P/S: MySQL version is 5.5.8.
No, you cannot. Explain doesn't reflect all the work done by mysql, it just gives you a plan of how it will be performed.
What about specifically count(*) vs count(id). The first one is always not slower than the second, and in some cases it is faster.
count(col) semantic is amount of not null values, while count(*) is - amount of rows.
Probably mysql can optimize count(col) by rewriting into count(*) as well as id is a PK thus cannot be NULL (if not - it looks up for NULLS, which is not fast), but I still propose you to use COUNT(*) in such cases.

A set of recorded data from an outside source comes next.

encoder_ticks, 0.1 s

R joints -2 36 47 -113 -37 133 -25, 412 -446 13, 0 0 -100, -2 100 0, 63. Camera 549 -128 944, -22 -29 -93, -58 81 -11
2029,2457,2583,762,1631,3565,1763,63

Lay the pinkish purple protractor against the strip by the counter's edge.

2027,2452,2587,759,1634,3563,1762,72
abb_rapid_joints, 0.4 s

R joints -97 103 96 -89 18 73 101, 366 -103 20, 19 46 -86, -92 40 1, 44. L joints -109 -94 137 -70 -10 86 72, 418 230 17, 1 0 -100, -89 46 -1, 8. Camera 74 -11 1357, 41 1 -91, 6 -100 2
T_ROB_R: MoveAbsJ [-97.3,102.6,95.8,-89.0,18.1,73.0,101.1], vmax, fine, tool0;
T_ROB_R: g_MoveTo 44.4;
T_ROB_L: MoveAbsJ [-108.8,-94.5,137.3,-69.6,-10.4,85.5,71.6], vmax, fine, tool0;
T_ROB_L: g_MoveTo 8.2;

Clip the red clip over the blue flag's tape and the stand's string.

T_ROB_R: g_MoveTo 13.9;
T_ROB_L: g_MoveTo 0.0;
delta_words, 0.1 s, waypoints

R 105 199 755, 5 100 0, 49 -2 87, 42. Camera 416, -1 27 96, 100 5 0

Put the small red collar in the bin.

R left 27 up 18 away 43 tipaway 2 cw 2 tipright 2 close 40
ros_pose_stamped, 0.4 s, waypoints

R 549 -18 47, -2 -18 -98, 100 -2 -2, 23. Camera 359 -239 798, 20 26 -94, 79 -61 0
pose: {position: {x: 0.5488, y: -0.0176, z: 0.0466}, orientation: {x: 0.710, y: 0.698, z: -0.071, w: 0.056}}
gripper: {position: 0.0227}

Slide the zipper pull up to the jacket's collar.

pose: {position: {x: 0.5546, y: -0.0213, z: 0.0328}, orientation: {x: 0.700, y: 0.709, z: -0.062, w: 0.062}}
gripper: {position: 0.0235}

Also - the internall processes depend on used storage engine. For myisam the precalculated number of rows returned in both cases (as long as you don't use WHERE).
In the example you give the performance is identical.
The execution plan shows you that the optimiser is clever enough to know that it should use the Primary key to find the total number of records when you use count(*).
There is not significant difference when it comes on counting. The reason is that most optimizers will figure out the best way to count rows by themselves.
The performance difference comes to searching for values and lack of indexing. So if you search for a field that has no index assigned {f_name,l_name} and a field that has{userID(mysql automatically use index on primary keys),groupID(seems like foraign key)} then you will see the difference in performance.